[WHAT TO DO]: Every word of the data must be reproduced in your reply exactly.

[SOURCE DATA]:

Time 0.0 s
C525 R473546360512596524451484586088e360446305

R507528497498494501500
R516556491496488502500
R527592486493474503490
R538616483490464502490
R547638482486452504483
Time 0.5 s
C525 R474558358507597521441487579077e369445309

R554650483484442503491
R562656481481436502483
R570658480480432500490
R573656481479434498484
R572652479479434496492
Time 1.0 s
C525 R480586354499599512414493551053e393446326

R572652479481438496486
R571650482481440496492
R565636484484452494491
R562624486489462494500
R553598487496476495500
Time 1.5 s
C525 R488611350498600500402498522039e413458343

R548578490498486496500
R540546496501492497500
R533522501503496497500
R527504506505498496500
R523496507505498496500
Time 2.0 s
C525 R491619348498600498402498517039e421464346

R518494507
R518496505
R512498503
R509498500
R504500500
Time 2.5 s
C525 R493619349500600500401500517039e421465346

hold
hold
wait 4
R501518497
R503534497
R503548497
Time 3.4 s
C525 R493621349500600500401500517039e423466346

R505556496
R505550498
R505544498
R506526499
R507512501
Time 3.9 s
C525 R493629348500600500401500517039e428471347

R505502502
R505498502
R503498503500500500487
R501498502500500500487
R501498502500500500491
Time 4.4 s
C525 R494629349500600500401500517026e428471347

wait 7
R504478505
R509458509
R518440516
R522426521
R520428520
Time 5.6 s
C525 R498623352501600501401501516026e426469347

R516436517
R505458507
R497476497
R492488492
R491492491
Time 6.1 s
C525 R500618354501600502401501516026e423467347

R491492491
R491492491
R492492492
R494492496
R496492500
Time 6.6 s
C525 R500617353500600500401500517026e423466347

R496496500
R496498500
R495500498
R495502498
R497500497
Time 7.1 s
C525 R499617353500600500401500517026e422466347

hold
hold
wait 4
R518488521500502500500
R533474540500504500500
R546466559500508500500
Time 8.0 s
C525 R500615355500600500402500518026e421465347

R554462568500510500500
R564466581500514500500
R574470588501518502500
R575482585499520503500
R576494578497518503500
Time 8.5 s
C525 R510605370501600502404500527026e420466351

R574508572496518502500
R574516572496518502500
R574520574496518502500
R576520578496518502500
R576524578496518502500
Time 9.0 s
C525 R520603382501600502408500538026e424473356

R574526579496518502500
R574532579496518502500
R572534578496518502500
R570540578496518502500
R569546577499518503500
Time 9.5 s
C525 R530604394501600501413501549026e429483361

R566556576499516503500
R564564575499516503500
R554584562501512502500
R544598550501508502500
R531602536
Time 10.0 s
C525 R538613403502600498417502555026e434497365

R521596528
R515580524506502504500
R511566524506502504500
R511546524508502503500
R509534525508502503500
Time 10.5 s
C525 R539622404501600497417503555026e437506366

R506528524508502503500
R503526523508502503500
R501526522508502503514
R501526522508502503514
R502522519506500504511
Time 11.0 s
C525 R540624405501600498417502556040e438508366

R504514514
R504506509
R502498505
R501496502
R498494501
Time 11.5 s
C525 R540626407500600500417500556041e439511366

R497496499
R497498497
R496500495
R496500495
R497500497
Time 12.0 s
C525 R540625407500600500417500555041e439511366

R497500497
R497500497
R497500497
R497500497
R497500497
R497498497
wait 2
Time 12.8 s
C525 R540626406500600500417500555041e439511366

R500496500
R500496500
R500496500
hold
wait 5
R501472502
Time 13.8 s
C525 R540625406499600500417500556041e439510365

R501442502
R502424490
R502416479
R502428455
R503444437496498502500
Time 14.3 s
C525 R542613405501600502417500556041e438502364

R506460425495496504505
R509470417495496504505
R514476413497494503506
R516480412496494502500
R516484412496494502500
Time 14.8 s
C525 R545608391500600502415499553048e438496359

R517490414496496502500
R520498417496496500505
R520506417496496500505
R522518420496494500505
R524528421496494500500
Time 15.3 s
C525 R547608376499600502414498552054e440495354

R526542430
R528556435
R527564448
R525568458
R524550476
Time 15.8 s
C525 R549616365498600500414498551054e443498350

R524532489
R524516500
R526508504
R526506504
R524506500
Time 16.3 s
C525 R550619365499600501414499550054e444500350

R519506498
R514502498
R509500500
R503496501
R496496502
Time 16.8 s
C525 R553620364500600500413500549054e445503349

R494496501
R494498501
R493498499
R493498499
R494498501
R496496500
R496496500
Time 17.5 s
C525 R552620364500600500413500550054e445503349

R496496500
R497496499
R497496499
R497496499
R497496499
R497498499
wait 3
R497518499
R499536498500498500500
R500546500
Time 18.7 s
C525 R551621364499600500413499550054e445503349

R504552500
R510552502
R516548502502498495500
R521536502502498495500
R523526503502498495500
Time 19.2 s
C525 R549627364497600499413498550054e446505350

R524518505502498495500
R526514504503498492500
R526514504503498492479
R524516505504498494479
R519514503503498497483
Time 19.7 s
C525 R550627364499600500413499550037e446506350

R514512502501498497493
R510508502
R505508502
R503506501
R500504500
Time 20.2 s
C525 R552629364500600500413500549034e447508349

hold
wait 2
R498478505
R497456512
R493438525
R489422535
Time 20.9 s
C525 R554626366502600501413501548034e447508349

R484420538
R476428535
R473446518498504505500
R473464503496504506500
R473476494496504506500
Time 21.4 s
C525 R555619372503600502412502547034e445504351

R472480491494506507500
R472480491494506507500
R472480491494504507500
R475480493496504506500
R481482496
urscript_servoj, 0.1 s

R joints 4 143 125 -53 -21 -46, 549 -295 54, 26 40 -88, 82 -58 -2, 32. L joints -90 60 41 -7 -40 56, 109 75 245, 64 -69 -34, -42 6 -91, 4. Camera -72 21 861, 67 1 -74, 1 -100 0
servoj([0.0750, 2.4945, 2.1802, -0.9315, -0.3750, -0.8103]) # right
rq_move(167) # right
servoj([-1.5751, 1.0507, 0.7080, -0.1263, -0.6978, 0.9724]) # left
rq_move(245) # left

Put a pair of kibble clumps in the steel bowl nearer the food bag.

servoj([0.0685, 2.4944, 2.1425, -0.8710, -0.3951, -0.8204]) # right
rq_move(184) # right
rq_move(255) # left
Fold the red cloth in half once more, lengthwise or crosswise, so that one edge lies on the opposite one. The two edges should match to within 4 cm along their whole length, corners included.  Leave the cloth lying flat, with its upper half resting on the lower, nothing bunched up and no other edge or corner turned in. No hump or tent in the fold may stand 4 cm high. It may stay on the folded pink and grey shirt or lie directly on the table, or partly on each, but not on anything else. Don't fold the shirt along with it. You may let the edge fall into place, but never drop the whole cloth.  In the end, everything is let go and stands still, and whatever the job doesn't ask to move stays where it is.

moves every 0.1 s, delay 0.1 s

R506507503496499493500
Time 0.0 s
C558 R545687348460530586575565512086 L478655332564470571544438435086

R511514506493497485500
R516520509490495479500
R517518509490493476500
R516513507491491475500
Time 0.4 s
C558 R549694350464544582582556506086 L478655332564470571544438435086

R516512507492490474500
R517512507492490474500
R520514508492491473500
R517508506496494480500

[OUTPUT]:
Time 0.0 s
C525 R473546360512596524451484586088e360446305

R507528497498494501500
R516556491496488502500
R527592486493474503490
R538616483490464502490
R547638482486452504483
Time 0.5 s
C525 R474558358507597521441487579077e369445309

R554650483484442503491
R562656481481436502483
R570658480480432500490
R573656481479434498484
R572652479479434496492
Time 1.0 s
C525 R480586354499599512414493551053e393446326

R572652479481438496486
R571650482481440496492
R565636484484452494491
R562624486489462494500
R553598487496476495500
Time 1.5 s
C525 R488611350498600500402498522039e413458343

R548578490498486496500
R540546496501492497500
R533522501503496497500
R527504506505498496500
R523496507505498496500
Time 2.0 s
C525 R491619348498600498402498517039e421464346

R518494507
R518496505
R512498503
R509498500
R504500500
Time 2.5 s
C525 R493619349500600500401500517039e421465346

hold
hold
wait 4
R501518497
R503534497
R503548497
Time 3.4 s
C525 R493621349500600500401500517039e423466346

R505556496
R505550498
R505544498
R506526499
R507512501
Time 3.9 s
C525 R493629348500600500401500517039e428471347

R505502502
R505498502
R503498503500500500487
R501498502500500500487
R501498502500500500491
Time 4.4 s
C525 R494629349500600500401500517026e428471347

wait 7
R504478505
R509458509
R518440516
R522426521
R520428520
Time 5.6 s
C525 R498623352501600501401501516026e426469347

R516436517
R505458507
R497476497
R492488492
R491492491
Time 6.1 s
C525 R500618354501600502401501516026e423467347

R491492491
R491492491
R492492492
R494492496
R496492500
Time 6.6 s
C525 R500617353500600500401500517026e423466347

R496496500
R496498500
R495500498
R495502498
R497500497
Time 7.1 s
C525 R499617353500600500401500517026e422466347

hold
hold
wait 4
R518488521500502500500
R533474540500504500500
R546466559500508500500
Time 8.0 s
C525 R500615355500600500402500518026e421465347

R554462568500510500500
R564466581500514500500
R574470588501518502500
R575482585499520503500
R576494578497518503500
Time 8.5 s
C525 R510605370501600502404500527026e420466351

R574508572496518502500
R574516572496518502500
R574520574496518502500
R576520578496518502500
R576524578496518502500
Time 9.0 s
C525 R520603382501600502408500538026e424473356

R574526579496518502500
R574532579496518502500
R572534578496518502500
R570540578496518502500
R569546577499518503500
Time 9.5 s
C525 R530604394501600501413501549026e429483361

R566556576499516503500
R564564575499516503500
R554584562501512502500
R544598550501508502500
R531602536
Time 10.0 s
C525 R538613403502600498417502555026e434497365

R521596528
R515580524506502504500
R511566524506502504500
R511546524508502503500
R509534525508502503500
Time 10.5 s
C525 R539622404501600497417503555026e437506366

R506528524508502503500
R503526523508502503500
R501526522508502503514
R501526522508502503514
R502522519506500504511
Time 11.0 s
C525 R540624405501600498417502556040e438508366

R504514514
R504506509
R502498505
R501496502
R498494501
Time 11.5 s
C525 R540626407500600500417500556041e439511366

R497496499
R497498497
R496500495
R496500495
R497500497
Time 12.0 s
C525 R540625407500600500417500555041e439511366

R497500497
R497500497
R497500497
R497500497
R497500497
R497498497
wait 2
Time 12.8 s
C525 R540626406500600500417500555041e439511366

R500496500
R500496500
R500496500
hold
wait 5
R501472502
Time 13.8 s
C525 R540625406499600500417500556041e439510365

R501442502
R502424490
R502416479
R502428455
R503444437496498502500
Time 14.3 s
C525 R542613405501600502417500556041e438502364

R506460425495496504505
R509470417495496504505
R514476413497494503506
R516480412496494502500
R516484412496494502500
Time 14.8 s
C525 R545608391500600502415499553048e438496359

R517490414496496502500
R520498417496496500505
R520506417496496500505
R522518420496494500505
R524528421496494500500
Time 15.3 s
C525 R547608376499600502414498552054e440495354

R526542430
R528556435
R527564448
R525568458
R524550476
Time 15.8 s
C525 R549616365498600500414498551054e443498350

R524532489
R524516500
R526508504
R526506504
R524506500
Time 16.3 s
C525 R550619365499600501414499550054e444500350

R519506498
R514502498
R509500500
R503496501
R496496502
Time 16.8 s
C525 R553620364500600500413500549054e445503349

R494496501
R494498501
R493498499
R493498499
R494498501
R496496500
R496496500
Time 17.5 s
C525 R552620364500600500413500550054e445503349

R496496500
R497496499
R497496499
R497496499
R497496499
R497498499
wait 3
R497518499
R499536498500498500500
R500546500
Time 18.7 s
C525 R551621364499600500413499550054e445503349

R504552500
R510552502
R516548502502498495500
R521536502502498495500
R523526503502498495500
Time 19.2 s
C525 R549627364497600499413498550054e446505350

R524518505502498495500
R526514504503498492500
R526514504503498492479
R524516505504498494479
R519514503503498497483
Time 19.7 s
C525 R550627364499600500413499550037e446506350

R514512502501498497493
R510508502
R505508502
R503506501
R500504500
Time 20.2 s
C525 R552629364500600500413500549034e447508349

hold
wait 2
R498478505
R497456512
R493438525
R489422535
Time 20.9 s
C525 R554626366502600501413501548034e447508349

R484420538
R476428535
R473446518498504505500
R473464503496504506500
R473476494496504506500
Time 21.4 s
C525 R555619372503600502412502547034e445504351

R472480491494506507500
R472480491494506507500
R472480491494504507500
R475480493496504506500
R481482496
urscript_servoj, 0.1 s

R joints 4 143 125 -53 -21 -46, 549 -295 54, 26 40 -88, 82 -58 -2, 32. L joints -90 60 41 -7 -40 56, 109 75 245, 64 -69 -34, -42 6 -91, 4. Camera -72 21 861, 67 1 -74, 1 -100 0
servoj([0.0750, 2.4945, 2.1802, -0.9315, -0.3750, -0.8103]) # right
rq_move(167) # right
servoj([-1.5751, 1.0507, 0.7080, -0.1263, -0.6978, 0.9724]) # left
rq_move(245) # left

Put a pair of kibble clumps in the steel bowl nearer the food bag.

servoj([0.0685, 2.4944, 2.1425, -0.8710, -0.3951, -0.8204]) # right
rq_move(184) # right
rq_move(255) # left
Fold the red cloth in half once more, lengthwise or crosswise, so that one edge lies on the opposite one. The two edges should match to within 4 cm along their whole length, corners included.  Leave the cloth lying flat, with its upper half resting on the lower, nothing bunched up and no other edge or corner turned in. No hump or tent in the fold may stand 4 cm high. It may stay on the folded pink and grey shirt or lie directly on the table, or partly on each, but not on anything else. Don't fold the shirt along with it. You may let the edge fall into place, but never drop the whole cloth.  In the end, everything is let go and stands still, and whatever the job doesn't ask to move stays where it is.

moves every 0.1 s, delay 0.1 s

R506507503496499493500
Time 0.0 s
C558 R545687348460530586575565512086 L478655332564470571544438435086

R511514506493497485500
R516520509490495479500
R517518509490493476500
R516513507491491475500
Time 0.4 s
C558 R549694350464544582582556506086 L478655332564470571544438435086

R516512507492490474500
R517512507492490474500
R520514508492491473500
R517508506496494480500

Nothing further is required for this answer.